Le parole di Bossetti prima della sentenza. «Neanche un animale sarebbe stato così crudele. Yara poteva essere mia figlia, la figlia di tutti noi»: così ha iniziato la sua lunga dichiarazione spontanea il carpentiere bergamasco, e nonostante il presidente del collegio giudicante, Enrico Fischetti, gli abbia chiesto di essere più conciso, Bossetti s'è preso tutto il tempo per esprimere a parole ciò che provava. «Chiedo scusa se nella prima udienza ho tenuto un atteggiamento scorretto – ha detto Bossetti riferendosi a quando ha accusato il sostituto procuratori generale, lo scorso 30 giugno, di "dire idiozie" -. Ma pensate come può sentirsi una persona attaccata con ipotesi irreali. Dal giorno dell’arresto sono stato interrogato per ore, ho sempre detto di essere innocente ma a che cosa serve se poi non mi credono e fanno quello che vogliono? Non potevo confessare cose che non ho commesso». Il passaggio più toccante, però, è certamente stato quello in cui l'imputato ha parlato dei suoi tre figli: «Voglio che i miei figli pensino che io sia una persona onesta e che merita la loro stima. Quando vengono a trovarmi mi chiedono quando tornerò a casa. Io gli rispondo che il papà deve uscire da dove sono entrati loro, a testa alta. Non ho ucciso Yara, non l’ho mai vista. Sono sicuro che quel Dna non è il mio e quindi vi supplico e vi imploro di disporre una nuova perizia. La mia condanna è il più grave errore giudiziario di questo secolo». Bossetti ha anche criticato l’atteggiamento tenuto dalle forze dell’ordine nei suoi confronti nel giorno dell’arresto: «È stato scandaloso. Ho provato tutto sulla mia pelle e non posso fare finta di nulla. C’era proprio bisogno di farmi inginocchiare così, davanti al mondo intero e ai miei figli? Mi hanno fatto sembrare un mostro. Mi sono sentito umiliato, mi sono sentito come una lepre su una strada, abbagliata e accerchiata da un numero spropositato di cacciatore per essere spolpata viva.
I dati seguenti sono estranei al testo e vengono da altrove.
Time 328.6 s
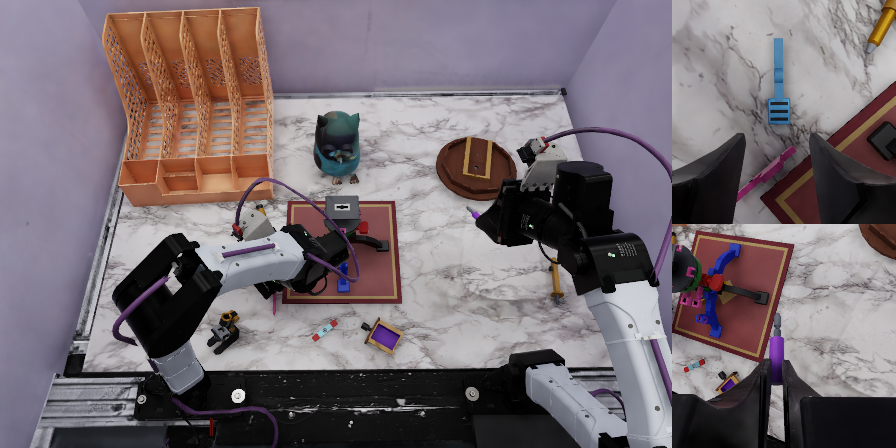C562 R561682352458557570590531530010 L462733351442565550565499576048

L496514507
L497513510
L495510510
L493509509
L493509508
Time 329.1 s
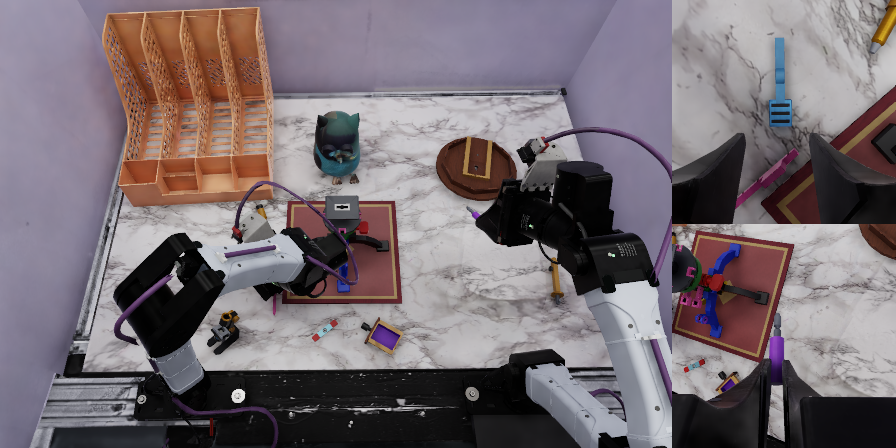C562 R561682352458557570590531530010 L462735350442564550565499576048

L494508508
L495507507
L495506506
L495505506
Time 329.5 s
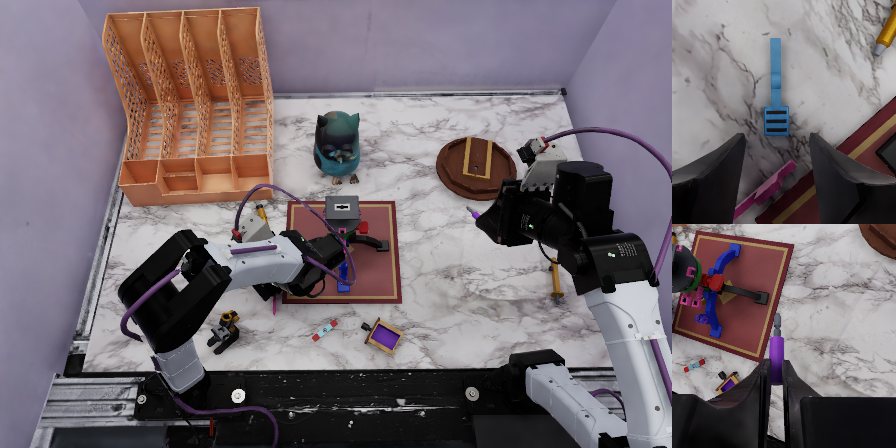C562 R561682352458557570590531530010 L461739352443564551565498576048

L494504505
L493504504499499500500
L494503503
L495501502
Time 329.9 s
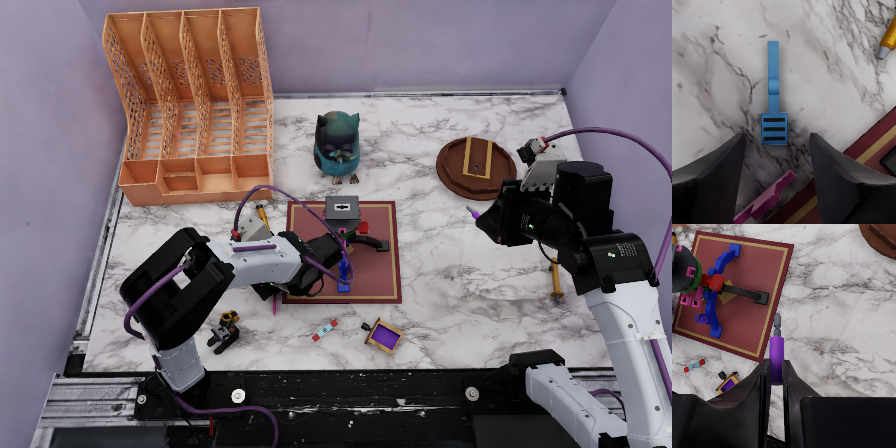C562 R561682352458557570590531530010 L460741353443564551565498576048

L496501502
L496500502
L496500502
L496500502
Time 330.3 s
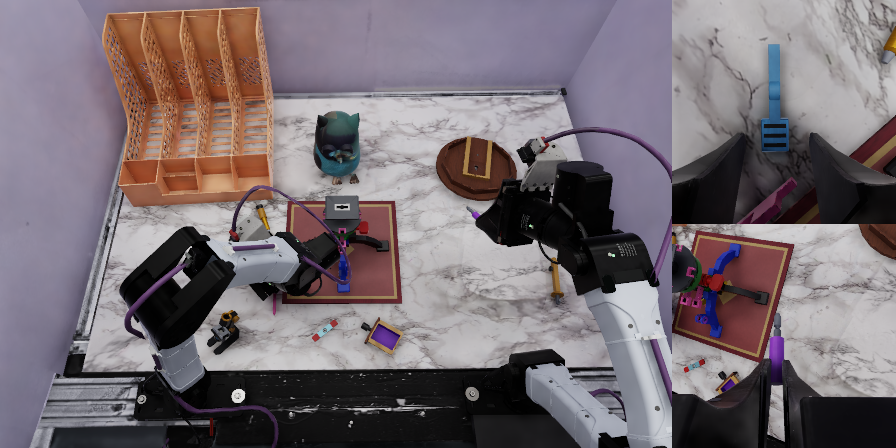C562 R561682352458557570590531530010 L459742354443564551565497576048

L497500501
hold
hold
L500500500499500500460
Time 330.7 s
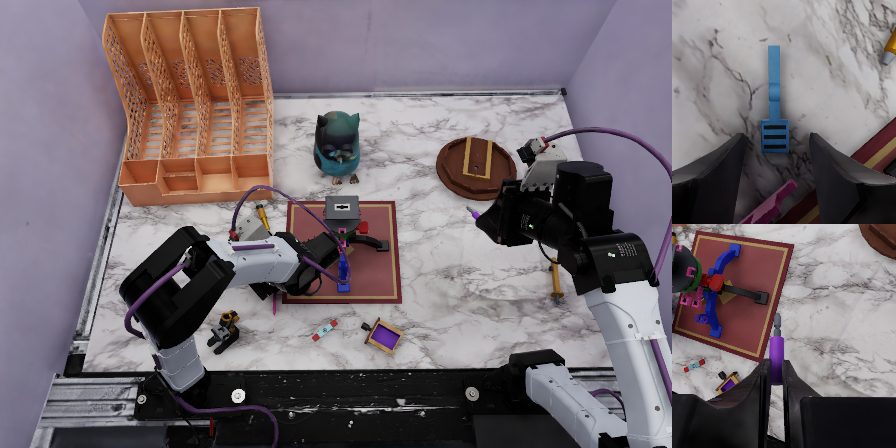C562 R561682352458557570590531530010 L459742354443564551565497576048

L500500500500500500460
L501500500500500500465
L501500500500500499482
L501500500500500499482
E il mio povero papà dovermi vedere inginocchiato il giorno in cui gli hanno diagnosticato un tumore». Alla fine, oltre che alla corte, Bossetti s’è rivolto anche al pubblico presente in aula: «Non sono un assassino, lo dico una volta per tutte. Possibile che non ve ne rendiate conto? La violenza non fa parte di me, nel cuore di Bossetti c’è l’amore per la famiglia, non la violenza. Non posso marcire in carcere per un delitto che non ho commesso».